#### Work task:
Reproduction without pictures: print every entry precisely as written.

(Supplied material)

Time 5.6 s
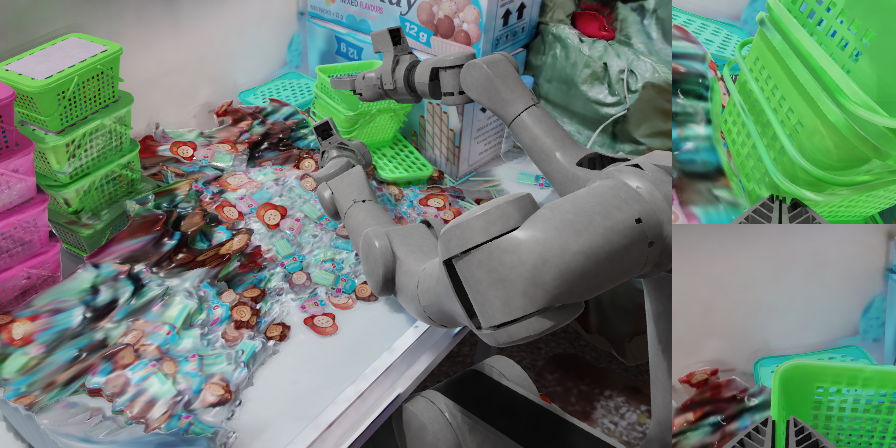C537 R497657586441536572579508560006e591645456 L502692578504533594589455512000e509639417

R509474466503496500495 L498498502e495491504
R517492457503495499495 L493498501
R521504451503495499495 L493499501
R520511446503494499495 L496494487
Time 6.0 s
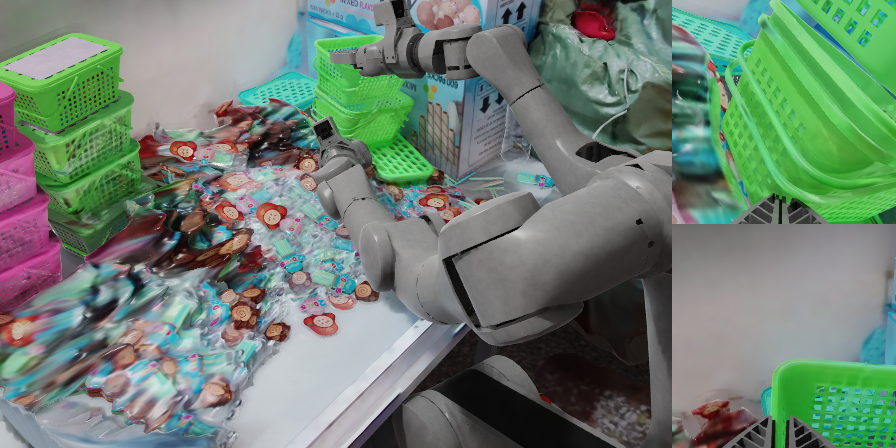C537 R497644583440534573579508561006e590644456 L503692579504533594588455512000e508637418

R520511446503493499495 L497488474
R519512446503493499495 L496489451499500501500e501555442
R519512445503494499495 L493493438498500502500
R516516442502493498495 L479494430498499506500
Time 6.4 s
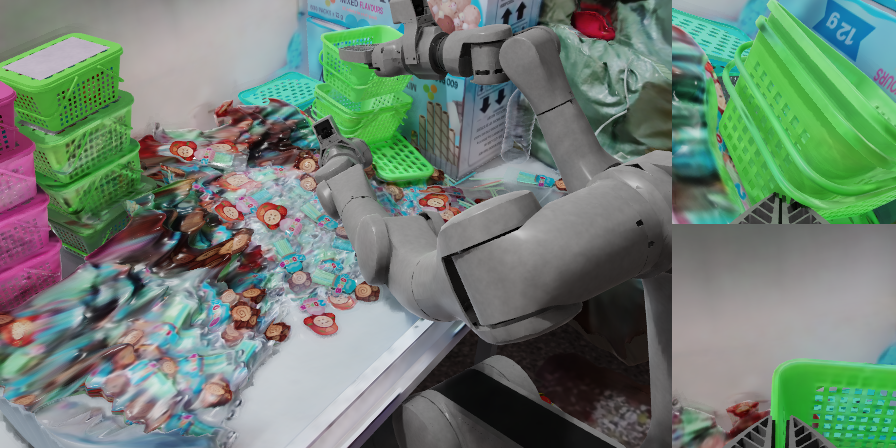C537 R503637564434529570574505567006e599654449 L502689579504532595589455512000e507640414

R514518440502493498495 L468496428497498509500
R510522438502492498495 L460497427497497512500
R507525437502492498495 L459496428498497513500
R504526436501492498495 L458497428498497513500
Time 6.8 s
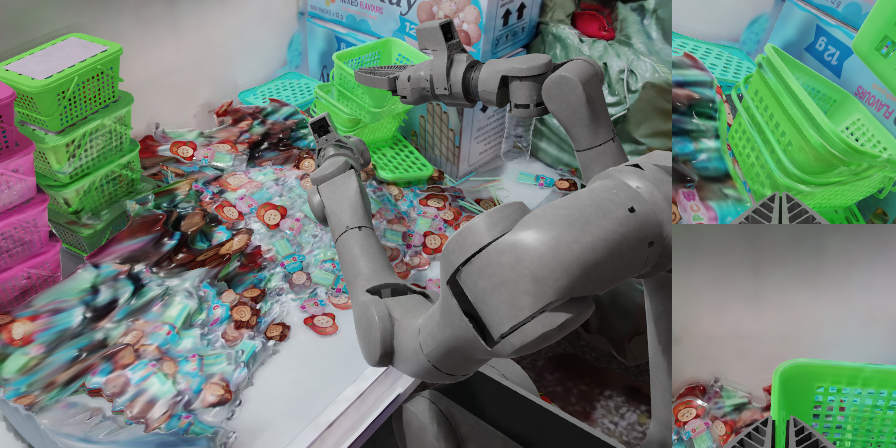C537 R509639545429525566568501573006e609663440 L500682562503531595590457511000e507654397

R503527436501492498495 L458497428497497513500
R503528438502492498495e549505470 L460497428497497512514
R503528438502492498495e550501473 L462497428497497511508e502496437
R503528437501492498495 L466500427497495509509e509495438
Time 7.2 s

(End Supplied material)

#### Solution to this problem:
Time 5.6 s
C537 R497657586441536572579508560006e591645456 L502692578504533594589455512000e509639417

R509474466503496500495 L498498502e495491504
R517492457503495499495 L493498501
R521504451503495499495 L493499501
R520511446503494499495 L496494487
Time 6.0 s
C537 R497644583440534573579508561006e590644456 L503692579504533594588455512000e508637418

R520511446503493499495 L497488474
R519512446503493499495 L496489451499500501500e501555442
R519512445503494499495 L493493438498500502500
R516516442502493498495 L479494430498499506500
Time 6.4 s
C537 R503637564434529570574505567006e599654449 L502689579504532595589455512000e507640414

R514518440502493498495 L468496428497498509500
R510522438502492498495 L460497427497497512500
R507525437502492498495 L459496428498497513500
R504526436501492498495 L458497428498497513500
Time 6.8 s
C537 R509639545429525566568501573006e609663440 L500682562503531595590457511000e507654397

R503527436501492498495 L458497428497497513500
R503528438502492498495e549505470 L460497428497497512514
R503528438502492498495e550501473 L462497428497497511508e502496437
R503528437501492498495 L466500427497495509509e509495438
Time 7.2 s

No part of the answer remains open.